תַּנְיָא כְּמַאן דְּאָמַר כְּנֶגֶד עֲבוֹדוֹת הַמִּשְׁכָּן. דְּתַנְיָא: אֵין חַיָּיבִין אֶלָּא עַל מְלָאכָה שֶׁכַּיּוֹצֵא בָּהּ הָיְתָה בַּמִּשְׁכָּן. הֵם זָרְעוּ, וְאַתֶּם לֹא תִּזְרְעוּ. הֵם קָצְרוּ, וְאַתֶּם לֹא תִּקְצְרוּ.
Quanto ao próprio assunto, foi ensinado em uma baraita de acordo com a opinião daquele que disse que os trinta e nove trabalhos de Shabat correspondem aos trabalhos realizados no Tabernáculo. Como foi ensinado em uma baraita: Só se é passível por realizar um trabalho para o qual havia um correspondente trabalho no Tabernáculo. Eles semearam para cultivar tinturas para o Tabernáculo, e, portanto, você não pode semear no Shabat. Eles colheram, e, portanto, você não pode colher no Shabat.
הֵם הֶעֱלוּ אֶת הַקְּרָשִׁים מִקַּרְקַע לַעֲגָלָה, וְאַתֶּם לֹא תַּכְנִיסוּ מֵרְשׁוּת הָרַבִּים לִרְשׁוּת הַיָּחִיד. הֵם הוֹרִידוּ אֶת הַקְּרָשִׁים מֵעֲגָלָה לְקַרְקַע, וְאַתֶּם לֹא תּוֹצִיאוּ מֵרְשׁוּת הַיָּחִיד לִרְשׁוּת הָרַבִּים. הֵם הוֹצִיאוּ מֵעֲגָלָה לַעֲגָלָה, וְאַתֶּם לֹא תּוֹצִיאוּ מֵרְשׁוּת הַיָּחִיד לִרְשׁוּת הַיָּחִיד.
Eles levantaram as tábuas do chão no deserto, que é um domínio público, e as colocaram dentro da carroça, que é um domínio privado, e portanto não carregarás objetos do domínio público para o domínio privado no Shabat. Eles baixaram as tábuas da carroça para o chão, e portanto não carregarás objetos do domínio privado para o domínio público no Shabat. Eles tiraram tábuas e outros objetos para fora e os passaram de carroça em carroça, isto é, de um domínio privado para outro domínio privado, e portanto não levarás objetos para fora de um domínio privado para outro domínio privado no Shabat.
מֵרְשׁוּת הַיָּחִיד לִרְשׁוּת הַיָּחִיד מַאי קָא עָבֵיד? אַבָּיֵי וְרָבָא דְּאָמְרִי תַּרְוַויְהוּ, וְאִיתֵּימָא רַב אַדָּא בַּר אַהֲבָה: מֵרְשׁוּת הַיָּחִיד לִרְשׁוּת הַיָּחִיד דֶּרֶךְ רְשׁוּת הָרַבִּים.
A Guemará expressa espanto com relação à última cláusula da baraita: Aquele que retira um objeto de um domínio privado para outro domínio privado, que trabalho proibido está ele realizando com isso ? A Guemará responde: Abaye e Rava foram ambos os que disseram, e alguns dizem que foi Rav Adda bar Ahava quem disse: Isto se refere a retirar um objeto de um domínio privado para outro domínio privado através do domínio público, pois o espaço entre as duas carroças no deserto era um domínio público.
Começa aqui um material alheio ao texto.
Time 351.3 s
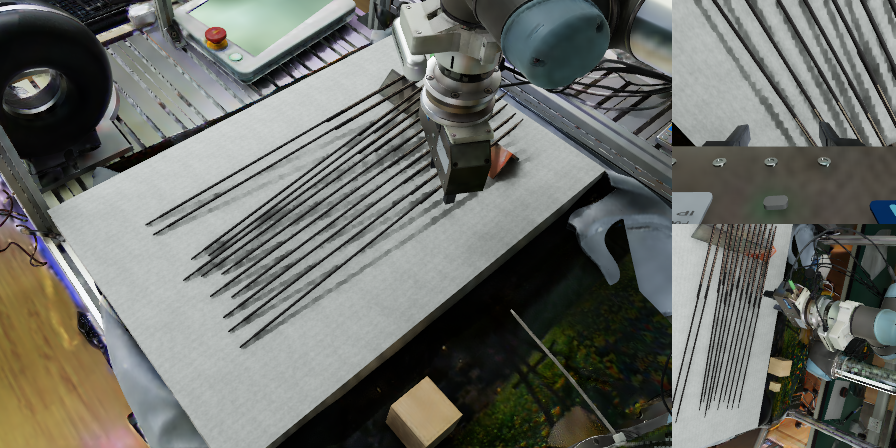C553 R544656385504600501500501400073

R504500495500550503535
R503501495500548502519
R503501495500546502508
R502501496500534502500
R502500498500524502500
בְּגִיזֵּי צֶמֶר וְאֵין מְטַלְטְלִין. אָמַר רָבָא: לֹא שָׁנוּ אֶלָּא שֶׁלֹּא טָמַן בָּהֶן, אֲבָל טָמַן בָּהֶן — מְטַלְטְלִין אוֹתָן.
Aprendemos na mishná: É permitido isolar comida em lã tosquiada, mas não se pode movê-la. Rava disse: Esta halakha, de que a lã tosquiada não pode ser movida no Shabat, aplica-se apenas a um caso em que a pessoa não isolou comida nela. Somente nesse caso ela é considerada posta de lado. No entanto, se ele isolou comida cozida nela, pode movê-la. Ao isolar a comida na lã, ele indicou que pretende usá-la no Shabat.
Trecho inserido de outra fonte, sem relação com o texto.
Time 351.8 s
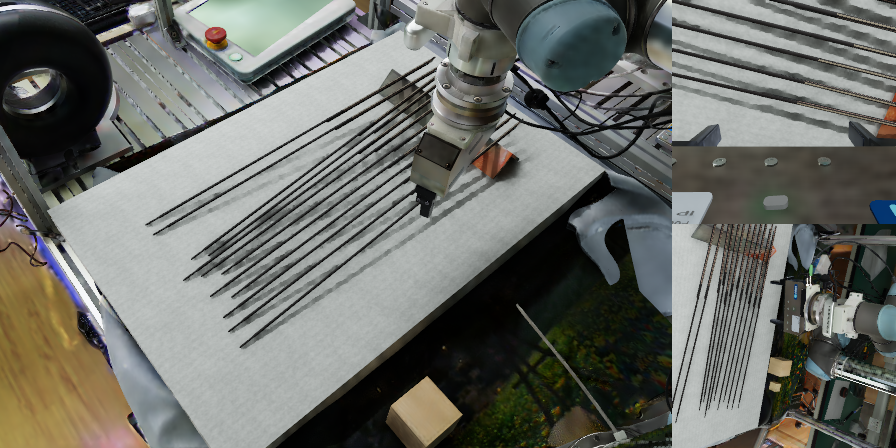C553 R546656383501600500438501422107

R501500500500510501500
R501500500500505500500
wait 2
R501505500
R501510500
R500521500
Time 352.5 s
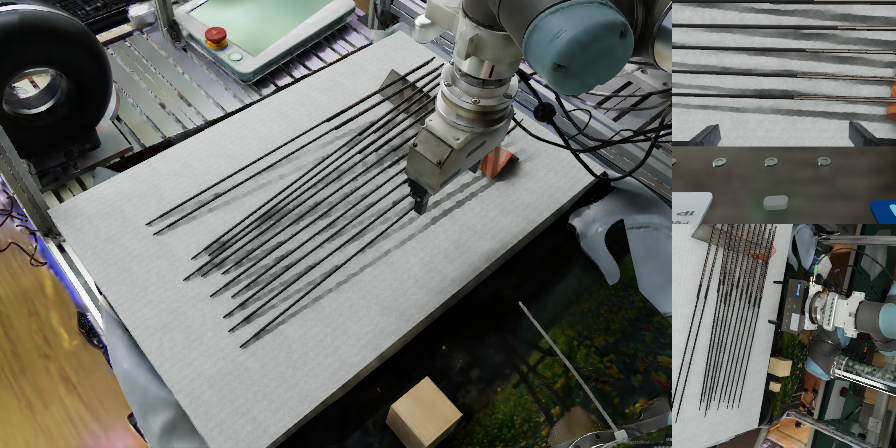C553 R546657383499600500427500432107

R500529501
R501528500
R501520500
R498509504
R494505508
אֵיתִיבֵיהּ הַהוּא מֵרַבָּנָן בַּר יוֹמֵיהּ לְרָבָא: טוֹמְנִין בְּגִיזֵּי צֶמֶר וְאֵין מְטַלְטְלִין אוֹתָן. כֵּיצַד הוּא עוֹשֶׂה?
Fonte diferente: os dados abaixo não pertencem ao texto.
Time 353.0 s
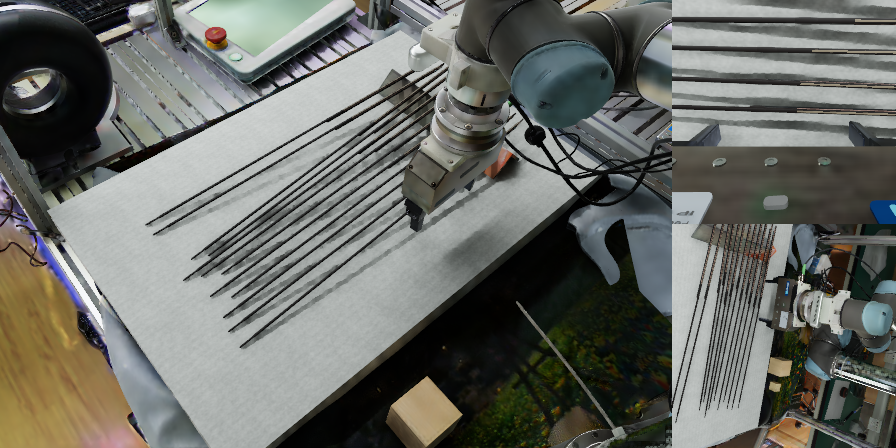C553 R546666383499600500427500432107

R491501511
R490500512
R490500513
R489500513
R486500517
Um certo Sábio, para quem era seu primeiro dia naquele salão de estudo, levantou uma objeção a Rava a partir da nossa mishná: Pode-se isolar comida em lã tosquiada, mas não se pode movê-la. Como, então, ele age se isolou comida em lã tosquiada e agora deseja remover a panela?